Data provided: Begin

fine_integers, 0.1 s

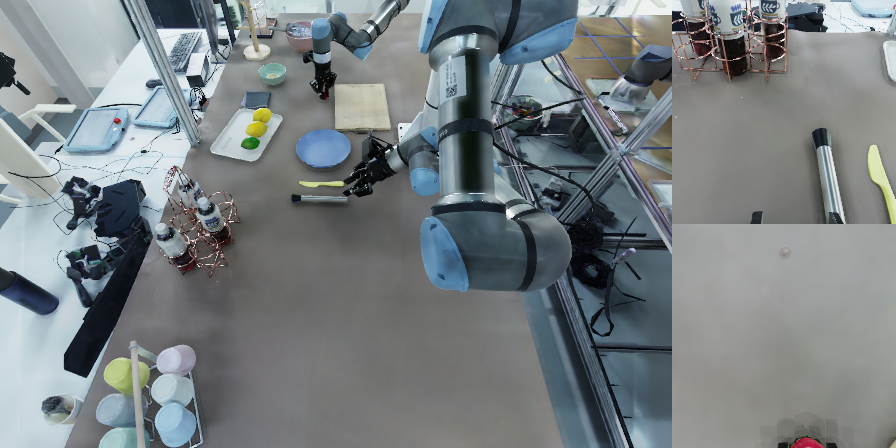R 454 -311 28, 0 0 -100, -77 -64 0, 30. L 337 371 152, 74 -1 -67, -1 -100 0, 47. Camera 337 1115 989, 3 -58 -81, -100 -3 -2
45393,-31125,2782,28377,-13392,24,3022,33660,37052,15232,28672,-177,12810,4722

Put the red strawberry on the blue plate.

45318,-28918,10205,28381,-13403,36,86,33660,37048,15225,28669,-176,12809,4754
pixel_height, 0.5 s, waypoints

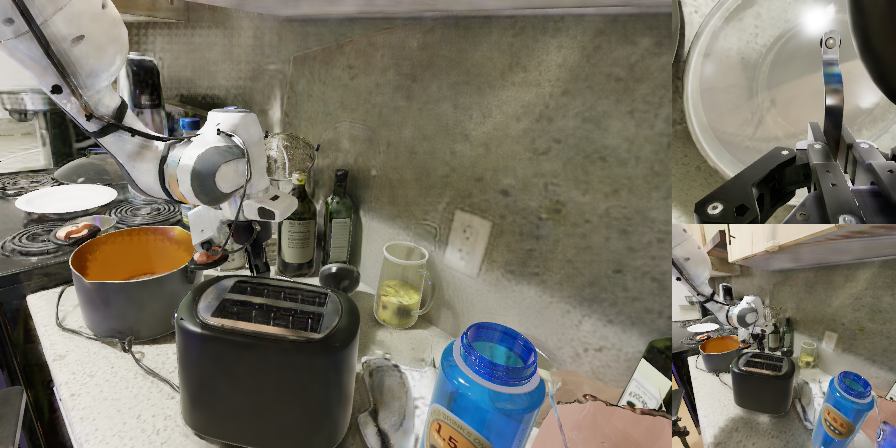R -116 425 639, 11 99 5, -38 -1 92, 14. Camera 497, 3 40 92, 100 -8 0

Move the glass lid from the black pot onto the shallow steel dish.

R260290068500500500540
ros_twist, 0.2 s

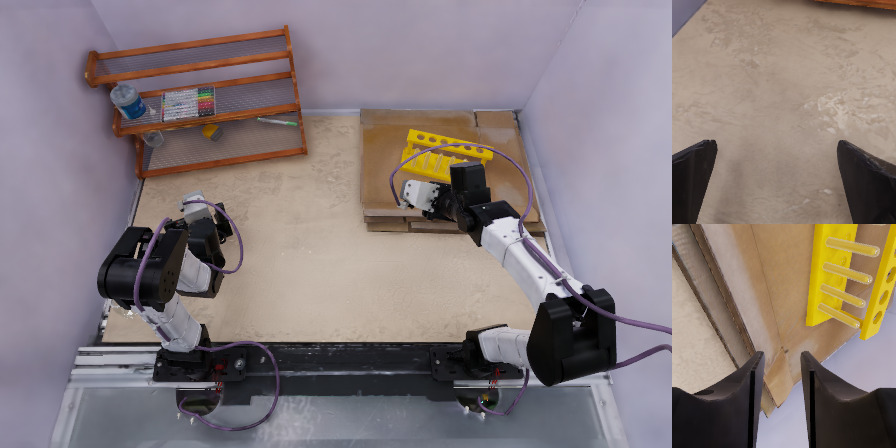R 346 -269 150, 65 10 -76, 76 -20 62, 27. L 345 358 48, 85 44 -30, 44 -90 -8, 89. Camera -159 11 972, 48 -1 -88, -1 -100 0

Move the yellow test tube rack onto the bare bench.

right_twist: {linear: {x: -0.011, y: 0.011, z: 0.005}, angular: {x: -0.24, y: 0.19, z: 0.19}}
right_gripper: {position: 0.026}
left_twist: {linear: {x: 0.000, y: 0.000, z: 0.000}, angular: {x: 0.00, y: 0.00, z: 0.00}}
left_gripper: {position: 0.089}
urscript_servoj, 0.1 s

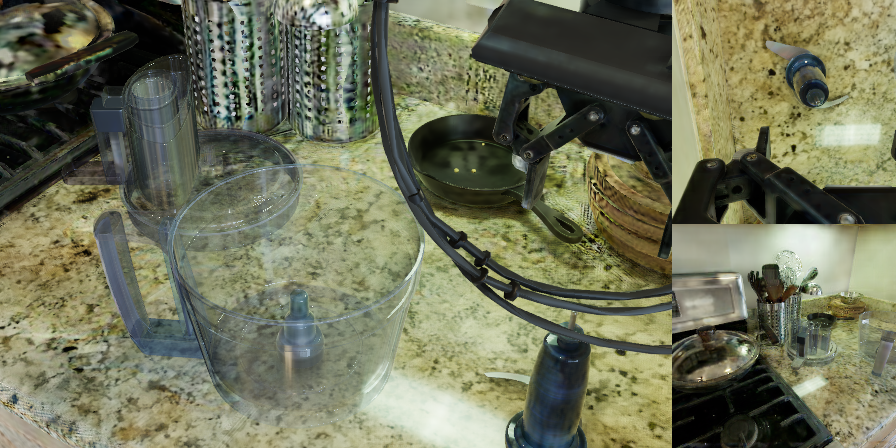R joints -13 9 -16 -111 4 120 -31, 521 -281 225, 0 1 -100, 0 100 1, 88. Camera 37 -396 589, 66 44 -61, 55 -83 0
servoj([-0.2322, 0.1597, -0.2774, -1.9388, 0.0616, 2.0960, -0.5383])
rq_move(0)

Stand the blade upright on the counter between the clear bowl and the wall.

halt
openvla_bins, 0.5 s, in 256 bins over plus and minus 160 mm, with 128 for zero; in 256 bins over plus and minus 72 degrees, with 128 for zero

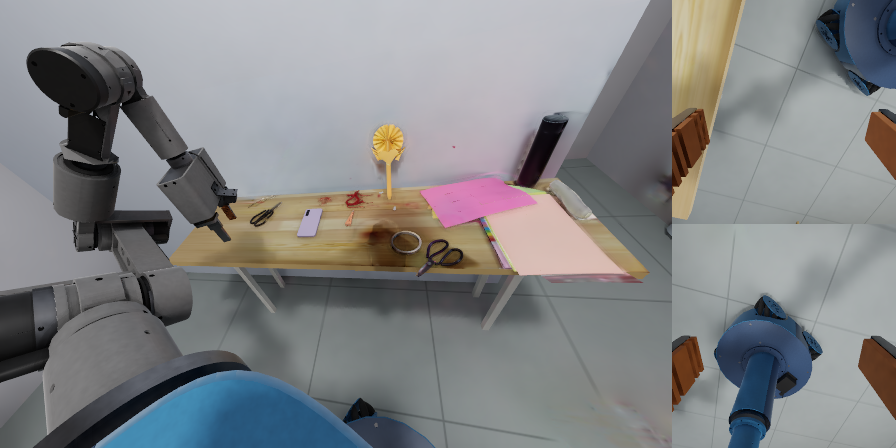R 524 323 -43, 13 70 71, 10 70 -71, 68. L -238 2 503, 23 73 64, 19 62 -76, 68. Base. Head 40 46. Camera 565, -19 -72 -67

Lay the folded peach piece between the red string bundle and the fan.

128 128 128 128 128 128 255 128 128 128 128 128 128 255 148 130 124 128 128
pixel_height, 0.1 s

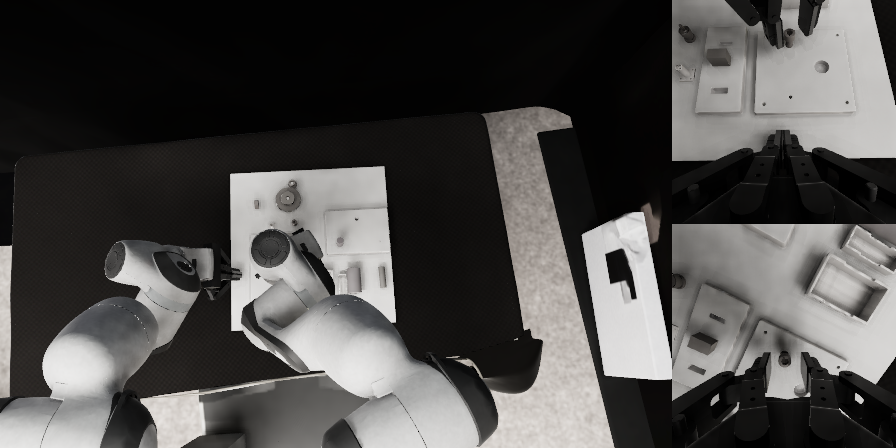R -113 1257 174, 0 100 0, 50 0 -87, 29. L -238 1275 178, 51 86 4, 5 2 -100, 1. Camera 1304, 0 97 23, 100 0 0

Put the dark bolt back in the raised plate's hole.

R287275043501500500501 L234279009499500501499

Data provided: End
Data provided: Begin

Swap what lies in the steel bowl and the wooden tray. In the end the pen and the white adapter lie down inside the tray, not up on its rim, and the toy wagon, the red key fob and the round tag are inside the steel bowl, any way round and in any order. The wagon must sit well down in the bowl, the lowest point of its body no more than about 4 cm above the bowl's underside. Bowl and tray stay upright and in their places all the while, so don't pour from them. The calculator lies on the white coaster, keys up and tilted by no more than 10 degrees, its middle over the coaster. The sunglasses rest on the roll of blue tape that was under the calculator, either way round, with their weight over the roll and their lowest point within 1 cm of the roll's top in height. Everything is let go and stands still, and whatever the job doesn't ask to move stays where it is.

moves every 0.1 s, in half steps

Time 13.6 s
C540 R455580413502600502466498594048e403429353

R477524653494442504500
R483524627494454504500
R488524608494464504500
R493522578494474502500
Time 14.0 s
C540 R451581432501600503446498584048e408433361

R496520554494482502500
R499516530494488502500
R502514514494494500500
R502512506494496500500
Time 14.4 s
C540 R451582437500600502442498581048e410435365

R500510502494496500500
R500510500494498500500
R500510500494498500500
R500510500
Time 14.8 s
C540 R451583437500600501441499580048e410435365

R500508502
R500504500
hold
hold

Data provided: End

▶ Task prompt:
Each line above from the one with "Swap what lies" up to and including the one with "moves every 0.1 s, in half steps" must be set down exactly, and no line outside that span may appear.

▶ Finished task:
Swap what lies in the steel bowl and the wooden tray. In the end the pen and the white adapter lie down inside the tray, not up on its rim, and the toy wagon, the red key fob and the round tag are inside the steel bowl, any way round and in any order. The wagon must sit well down in the bowl, the lowest point of its body no more than about 4 cm above the bowl's underside. Bowl and tray stay upright and in their places all the while, so don't pour from them. The calculator lies on the white coaster, keys up and tilted by no more than 10 degrees, its middle over the coaster. The sunglasses rest on the roll of blue tape that was under the calculator, either way round, with their weight over the roll and their lowest point within 1 cm of the roll's top in height. Everything is let go and stands still, and whatever the job doesn't ask to move stays where it is.

moves every 0.1 s, in half steps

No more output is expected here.